Editorial: Don’t just stick measures on the ballot to let people vote
Published 5:00 am Friday, June 7, 2013
Bad ideas don’t belong on the ballot. Bend City councilors shouldn’t stick measures there just to let voters decide their merit.
The discussion came up Wednesday night when the Bend City Council was discussing an increase in Bend’s transient room tax.
A coalition of business, arts and public safety advocates want to increase Bend’s tax from 9 percent to 11 percent. It’s a tax on lodging. Stay at a hotel in Bend and you pay the tax.
The city would use 30 percent of the additional revenues, maybe $250,000 a year, to help fund Bend police and fire. The remaining 70 percent, maybe $600,000 a year, would go to promote tourism. The plan is to use $400,000 to try to do a better job of bringing in tourists to Bend from Seattle and northern California. The other $200,000 would go toward public funding of the arts connected to attracting tourism.
There is disagreement within Bend’s lodging industry about the tax increase. For instance, Ben Perle of the Oxford Hotel argues that it will help his business and the broader Bend economy and is not out of sync with what’s being charged elsewhere. Wayne Purcell, one of the owners of the Riverhouse, is not convinced it will help him be competitive in attracting convention business.
Of course, there’s much more to the arguments from both sides. Supporters already have a website, www.bendtaps.com. We haven’t seen the same thing from opponents.
But what struck us is the assertion by supporters of the tax increase that councilors don’t have to decide that they support the increase. They must only decide if they want to put it on the ballot.
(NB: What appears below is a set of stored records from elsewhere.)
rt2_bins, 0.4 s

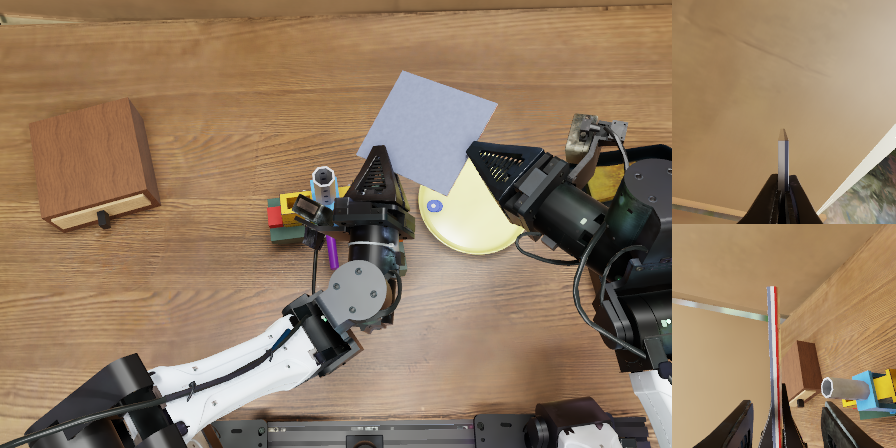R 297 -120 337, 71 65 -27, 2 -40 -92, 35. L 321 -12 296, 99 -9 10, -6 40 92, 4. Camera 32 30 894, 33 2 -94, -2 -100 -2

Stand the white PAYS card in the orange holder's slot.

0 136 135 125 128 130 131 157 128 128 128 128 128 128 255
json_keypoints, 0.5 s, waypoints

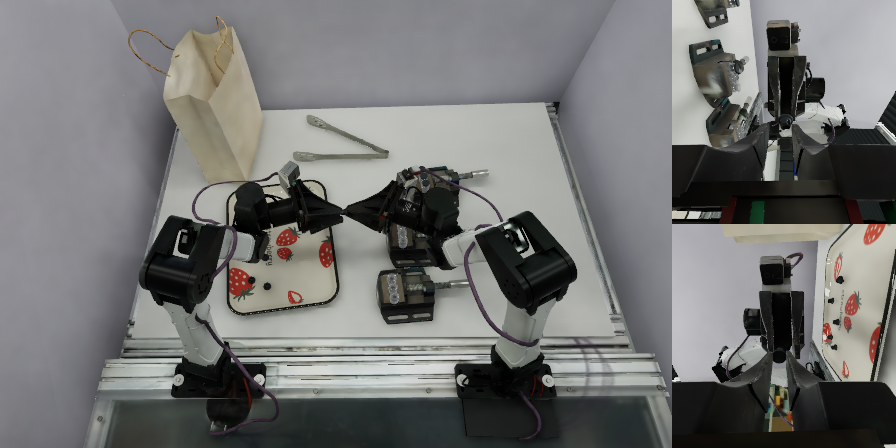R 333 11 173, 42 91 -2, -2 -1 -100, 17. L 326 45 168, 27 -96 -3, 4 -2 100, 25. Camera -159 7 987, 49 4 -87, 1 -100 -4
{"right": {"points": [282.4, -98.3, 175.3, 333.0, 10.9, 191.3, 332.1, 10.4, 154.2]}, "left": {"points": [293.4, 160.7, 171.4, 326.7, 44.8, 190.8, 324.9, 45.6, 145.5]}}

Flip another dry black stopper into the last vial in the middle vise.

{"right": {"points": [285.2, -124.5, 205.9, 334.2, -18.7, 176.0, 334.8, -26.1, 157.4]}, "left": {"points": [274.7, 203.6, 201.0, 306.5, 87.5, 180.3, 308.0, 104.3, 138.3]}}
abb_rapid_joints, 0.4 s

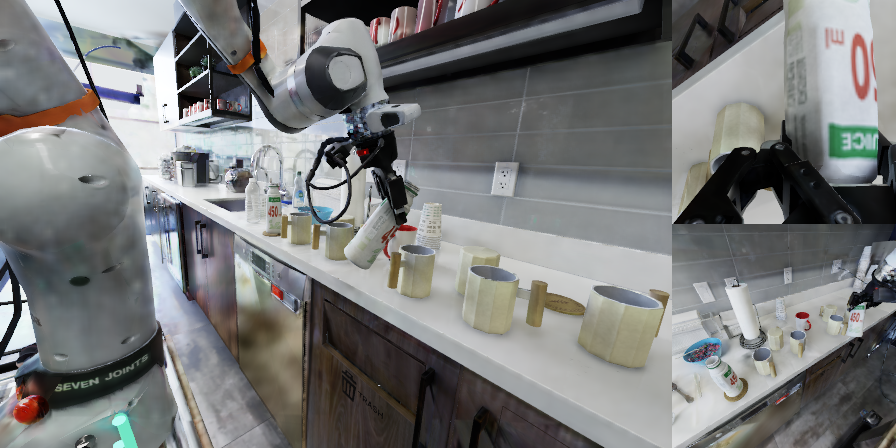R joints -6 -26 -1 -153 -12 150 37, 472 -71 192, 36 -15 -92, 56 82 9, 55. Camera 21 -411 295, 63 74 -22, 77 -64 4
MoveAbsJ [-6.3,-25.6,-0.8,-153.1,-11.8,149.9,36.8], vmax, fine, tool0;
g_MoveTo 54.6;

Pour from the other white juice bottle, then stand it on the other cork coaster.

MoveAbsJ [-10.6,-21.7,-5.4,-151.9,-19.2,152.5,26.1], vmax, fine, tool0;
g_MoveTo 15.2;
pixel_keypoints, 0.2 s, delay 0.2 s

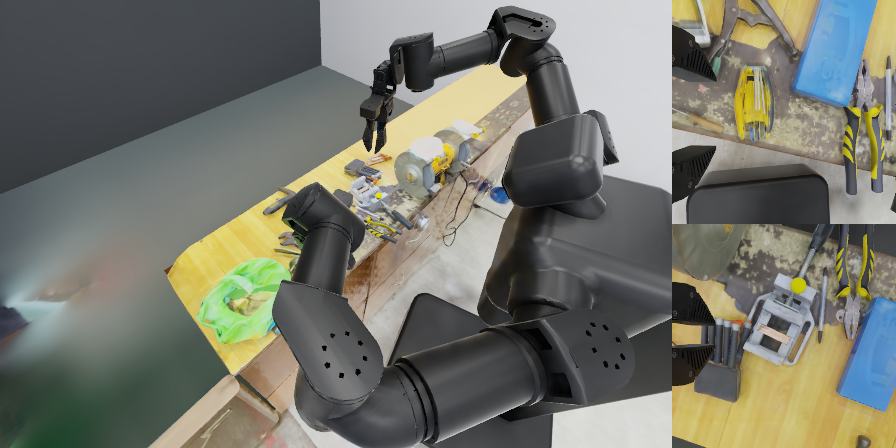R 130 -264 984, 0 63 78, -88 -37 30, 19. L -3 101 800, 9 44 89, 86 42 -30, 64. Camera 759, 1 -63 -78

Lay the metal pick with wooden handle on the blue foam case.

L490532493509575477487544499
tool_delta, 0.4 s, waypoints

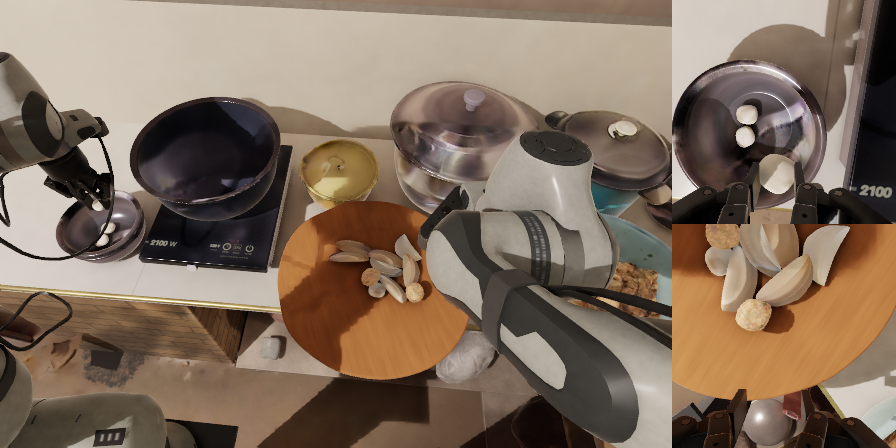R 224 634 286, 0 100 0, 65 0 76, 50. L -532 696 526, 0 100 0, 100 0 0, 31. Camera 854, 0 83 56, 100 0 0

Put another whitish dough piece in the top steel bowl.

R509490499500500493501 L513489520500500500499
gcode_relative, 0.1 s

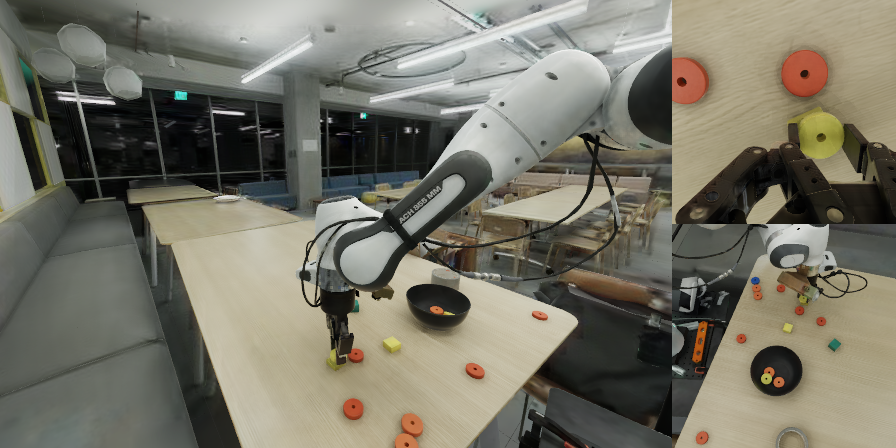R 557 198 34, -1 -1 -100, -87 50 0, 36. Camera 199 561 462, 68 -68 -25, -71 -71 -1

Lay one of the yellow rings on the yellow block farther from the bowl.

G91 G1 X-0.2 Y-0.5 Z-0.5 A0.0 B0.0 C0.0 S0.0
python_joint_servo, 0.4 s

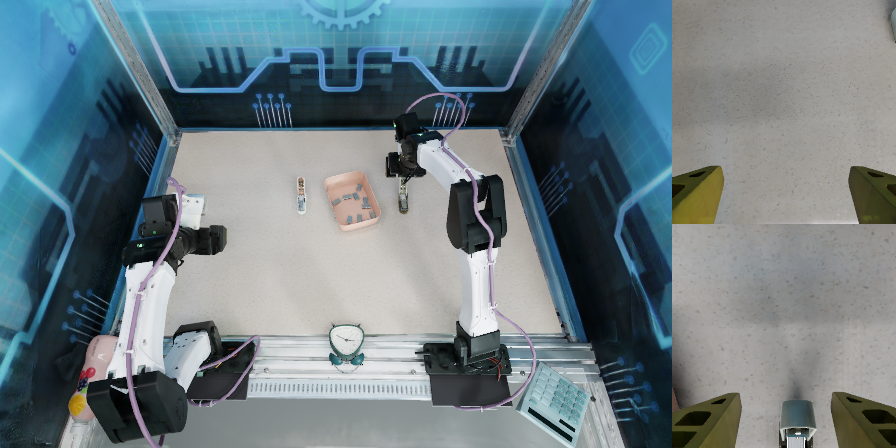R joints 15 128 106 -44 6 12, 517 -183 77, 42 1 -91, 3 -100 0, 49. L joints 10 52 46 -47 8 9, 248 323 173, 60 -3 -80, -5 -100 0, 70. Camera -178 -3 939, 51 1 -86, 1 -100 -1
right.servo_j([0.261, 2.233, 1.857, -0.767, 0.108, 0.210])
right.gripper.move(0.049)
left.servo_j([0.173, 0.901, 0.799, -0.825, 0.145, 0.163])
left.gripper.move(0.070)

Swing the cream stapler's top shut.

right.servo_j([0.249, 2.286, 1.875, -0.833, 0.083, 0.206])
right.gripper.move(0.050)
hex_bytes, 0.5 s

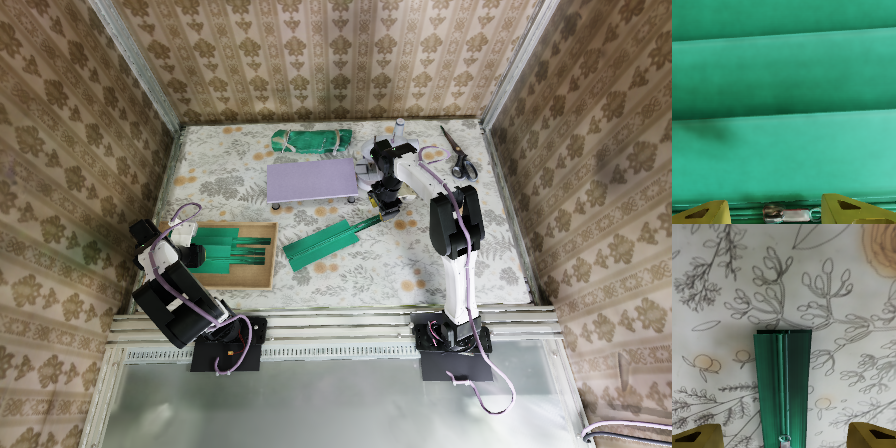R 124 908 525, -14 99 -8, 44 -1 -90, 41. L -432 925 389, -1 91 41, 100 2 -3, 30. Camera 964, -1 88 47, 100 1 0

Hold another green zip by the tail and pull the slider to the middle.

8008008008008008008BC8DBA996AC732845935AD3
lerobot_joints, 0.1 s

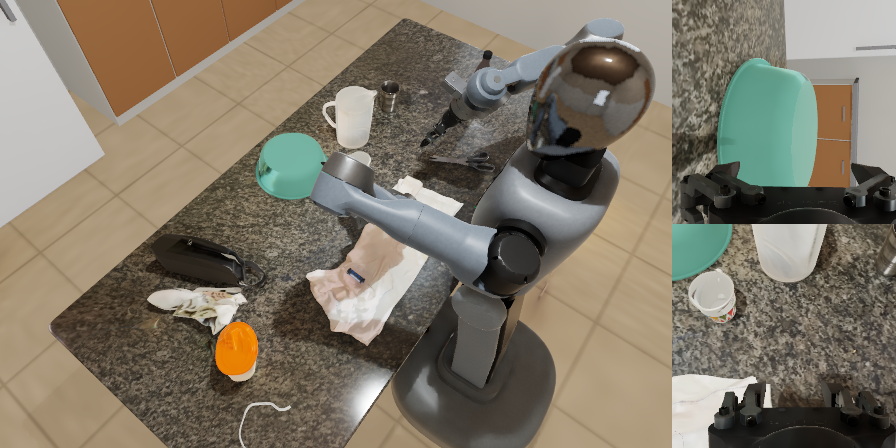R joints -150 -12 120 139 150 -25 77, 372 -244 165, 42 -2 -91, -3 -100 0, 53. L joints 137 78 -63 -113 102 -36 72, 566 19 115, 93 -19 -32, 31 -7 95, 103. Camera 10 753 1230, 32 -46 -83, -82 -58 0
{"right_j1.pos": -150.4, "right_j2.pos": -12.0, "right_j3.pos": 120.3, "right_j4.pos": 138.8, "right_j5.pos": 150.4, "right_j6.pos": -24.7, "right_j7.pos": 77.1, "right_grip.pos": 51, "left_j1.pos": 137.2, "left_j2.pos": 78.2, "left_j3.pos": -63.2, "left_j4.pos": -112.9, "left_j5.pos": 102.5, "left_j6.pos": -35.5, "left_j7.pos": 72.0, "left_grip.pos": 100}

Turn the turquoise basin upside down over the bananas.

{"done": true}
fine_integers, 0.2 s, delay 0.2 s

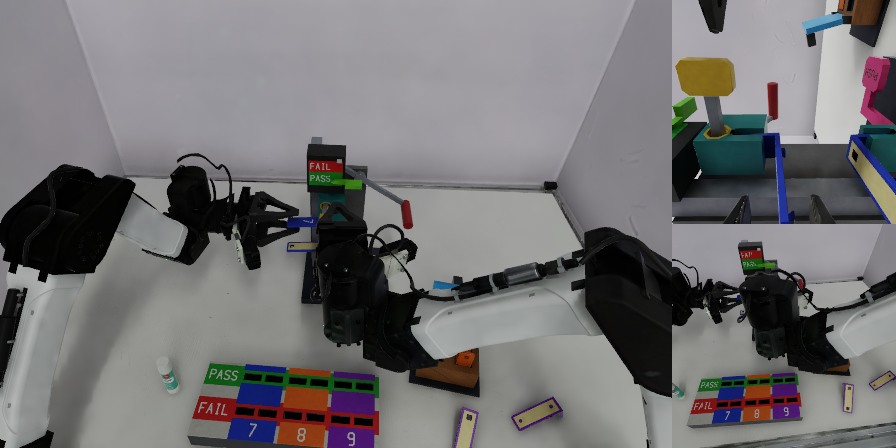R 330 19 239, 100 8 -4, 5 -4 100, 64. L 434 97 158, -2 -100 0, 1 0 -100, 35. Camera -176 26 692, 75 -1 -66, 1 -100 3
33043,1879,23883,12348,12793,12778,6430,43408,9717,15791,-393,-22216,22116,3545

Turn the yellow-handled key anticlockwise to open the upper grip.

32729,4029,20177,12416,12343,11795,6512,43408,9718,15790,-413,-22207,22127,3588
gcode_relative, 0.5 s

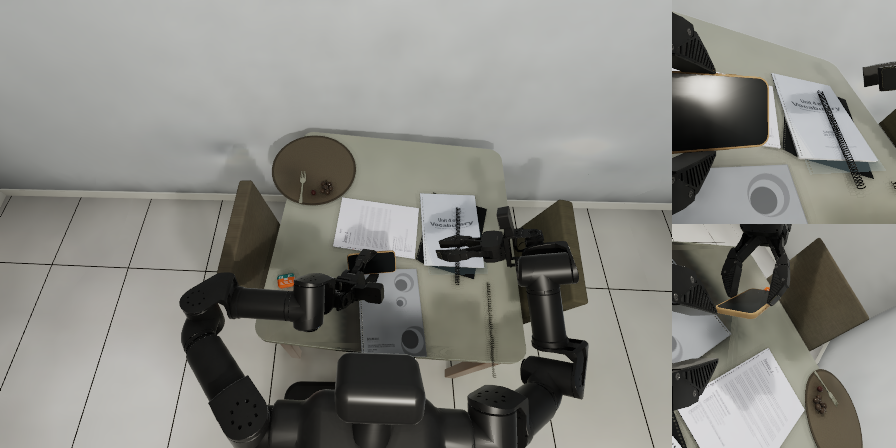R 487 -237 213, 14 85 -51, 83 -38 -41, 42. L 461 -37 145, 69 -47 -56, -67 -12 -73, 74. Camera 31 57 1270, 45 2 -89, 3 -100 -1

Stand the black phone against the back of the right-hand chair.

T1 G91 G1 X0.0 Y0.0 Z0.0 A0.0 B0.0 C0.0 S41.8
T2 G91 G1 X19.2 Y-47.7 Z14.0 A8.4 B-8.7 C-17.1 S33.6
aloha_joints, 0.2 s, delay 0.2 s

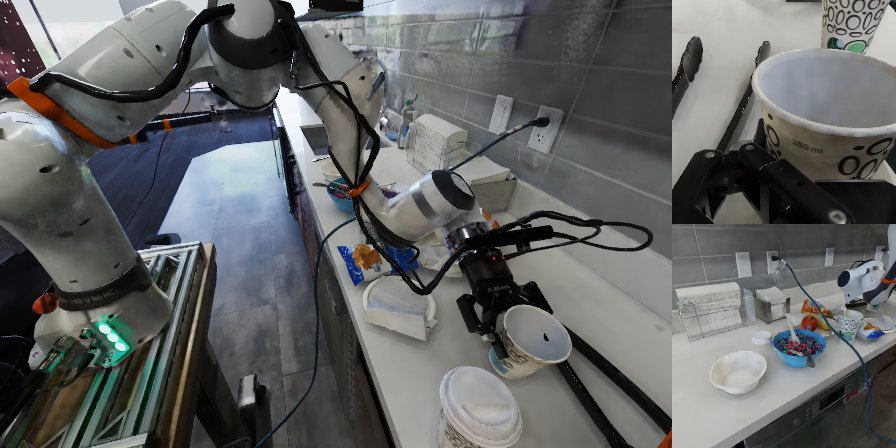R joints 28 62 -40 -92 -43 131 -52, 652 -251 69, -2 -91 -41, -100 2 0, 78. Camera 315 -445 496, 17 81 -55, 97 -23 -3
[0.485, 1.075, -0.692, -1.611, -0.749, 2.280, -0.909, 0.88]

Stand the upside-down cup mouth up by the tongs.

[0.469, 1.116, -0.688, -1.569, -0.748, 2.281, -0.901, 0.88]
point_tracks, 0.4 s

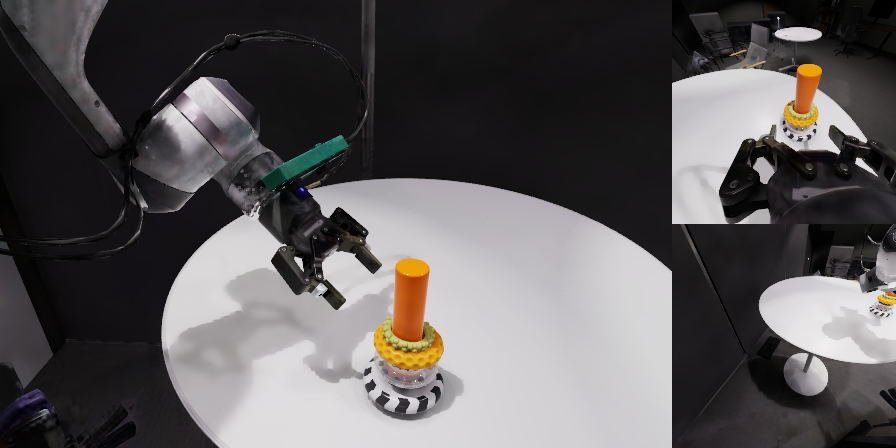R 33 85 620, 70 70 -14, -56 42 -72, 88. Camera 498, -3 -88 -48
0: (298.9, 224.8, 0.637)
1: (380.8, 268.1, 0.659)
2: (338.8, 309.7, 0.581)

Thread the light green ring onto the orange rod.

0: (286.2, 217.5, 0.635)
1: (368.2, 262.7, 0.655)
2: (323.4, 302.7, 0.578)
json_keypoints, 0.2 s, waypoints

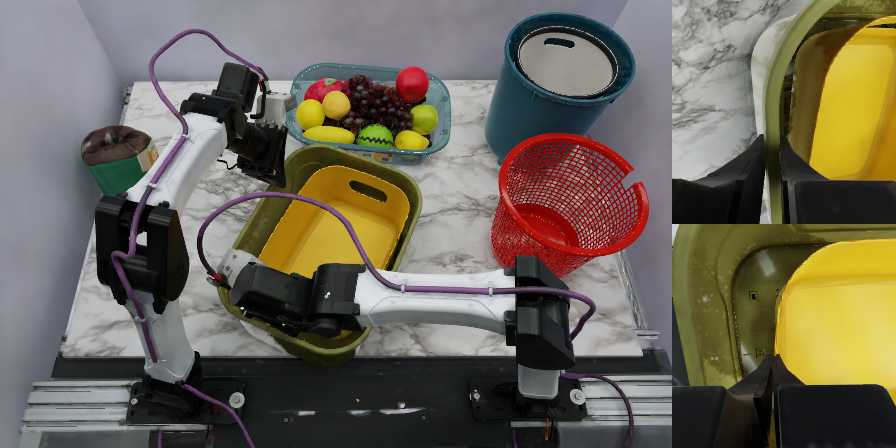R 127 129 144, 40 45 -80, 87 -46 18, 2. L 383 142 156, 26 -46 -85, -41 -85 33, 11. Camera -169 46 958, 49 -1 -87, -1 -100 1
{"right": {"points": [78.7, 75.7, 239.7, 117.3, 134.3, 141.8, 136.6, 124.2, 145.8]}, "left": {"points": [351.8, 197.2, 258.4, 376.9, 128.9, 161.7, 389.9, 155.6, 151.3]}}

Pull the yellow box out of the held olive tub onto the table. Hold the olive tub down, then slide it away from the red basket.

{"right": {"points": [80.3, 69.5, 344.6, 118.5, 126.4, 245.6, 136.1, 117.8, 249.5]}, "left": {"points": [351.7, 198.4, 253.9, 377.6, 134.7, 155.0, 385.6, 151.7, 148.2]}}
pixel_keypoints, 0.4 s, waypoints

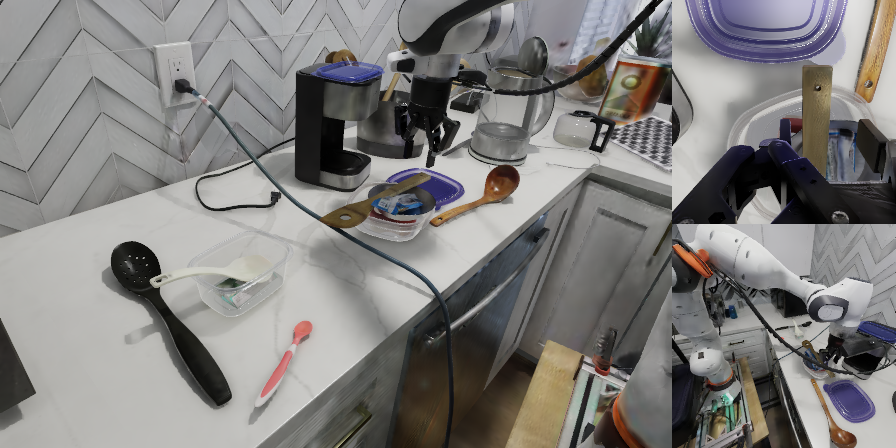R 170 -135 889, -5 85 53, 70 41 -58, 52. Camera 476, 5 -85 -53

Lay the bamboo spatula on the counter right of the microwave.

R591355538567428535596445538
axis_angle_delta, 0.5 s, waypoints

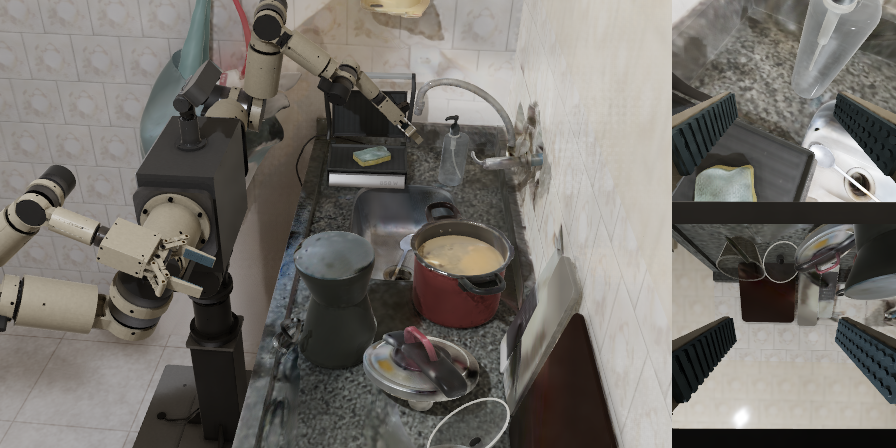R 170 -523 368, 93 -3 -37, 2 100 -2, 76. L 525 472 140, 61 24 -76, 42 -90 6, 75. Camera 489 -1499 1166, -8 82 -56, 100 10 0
Letting the voters decide has the ring of democratic grandeur to it. In this case, it’s blather.
Councilors are elected to be representatives, to filter through difficult choices and try to make the best decisions. They shouldn’t simply transform every group’s request into a spot on the ballot. They should decide if they think the tax is a good idea — or at least not clearly a bad idea — before they put it on the ballot.
In a lot of ways, this is a seductive tax increase. Bend voters may benefit from it but are unlikely to pay it. It still deserves the same kind of rigorous examination as any other tax.